How are hash functions like MD5 unique?

Aly picture Aly · Mar 15, 2010 · Viewed 50.3k times · Source

I'm aware that MD5 has had some collisions but this is more of a high-level question about hashing functions.

If MD5 hashes any arbitrary string into a 32-digit hex value, then according to the Pigeonhole Principle surely this can not be unique, as there are more unique arbitrary strings than there are unique 32-digit hex values.

Answer

Mike Cargal picture Mike Cargal · Mar 15, 2010

You're correct that it cannot guarantee uniqueness, however there are approximately 3.402823669209387e+38 different values in a 32 digit hex value (16^32). That means that, assuming the math behind the algorithm gives a good distribution, your odds are phenomenally small that there will be a duplicate. You do have to keep in mind that it IS possible to duplicate when you're thinking about how it will be used. MD5 is generally used to determine if something has been changed (I.e. it's a checksum). It would be ridiculously unlikely that something could be modified and result in the same MD5 checksum.

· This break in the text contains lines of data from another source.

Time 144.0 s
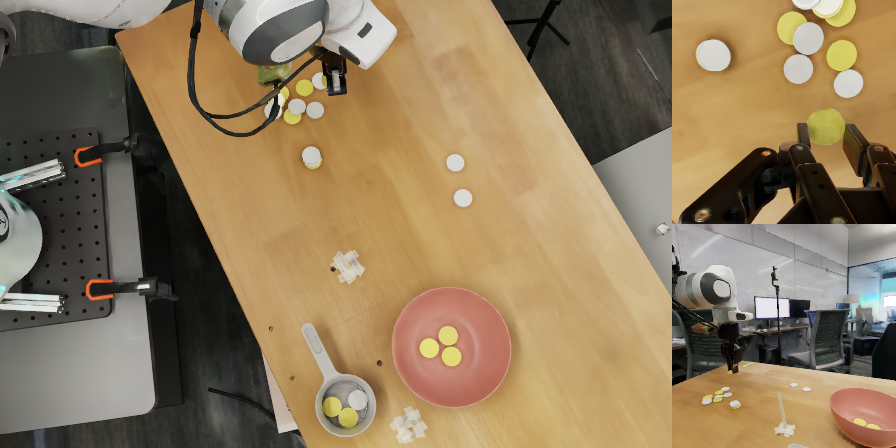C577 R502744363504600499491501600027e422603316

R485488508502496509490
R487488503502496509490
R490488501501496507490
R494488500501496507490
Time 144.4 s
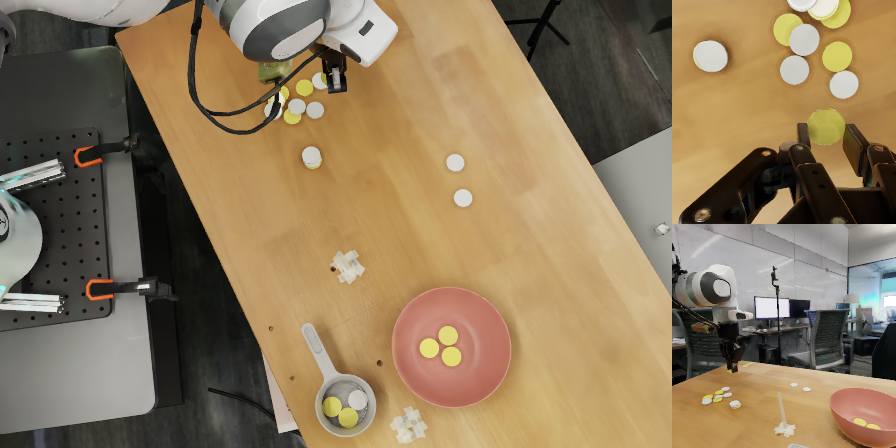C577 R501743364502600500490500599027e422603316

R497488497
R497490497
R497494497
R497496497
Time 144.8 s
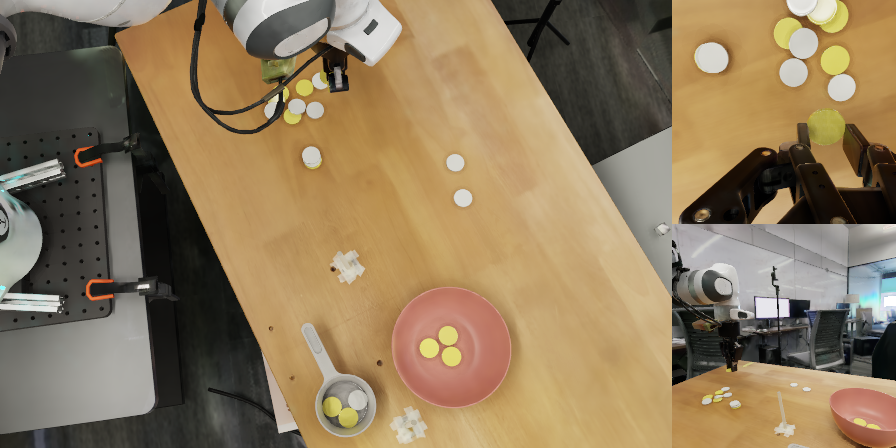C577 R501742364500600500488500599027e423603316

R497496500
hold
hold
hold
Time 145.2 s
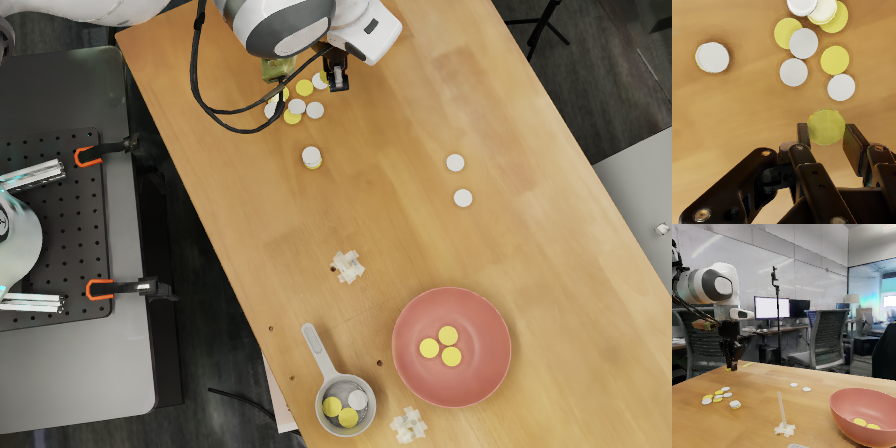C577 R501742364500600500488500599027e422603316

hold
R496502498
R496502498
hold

Edit: (given recent news re: SHA1 hashes) The answer above, still holds, but you shouldn't expect an MD5 hash to serve as any kind of security check against manipulation. SHA-1 Hashes as 2^32 (over 4 billion) times less likely to collide, and it has been demonstrated that it is possible to contrive an input to produce the same value. (This was demonstrated against MD5 quite some time ago). If you're looking to ensure nobody has maliciously modified something to produce the same hash value, these days, you need at SHA-2 to have a solid guarantee.

On the other hand, if it's not in a security check context, MD5 still has it's usefulness.

The argument could be made that an SHA-2 hash is cheap enough to compute, that you should just use it anyway.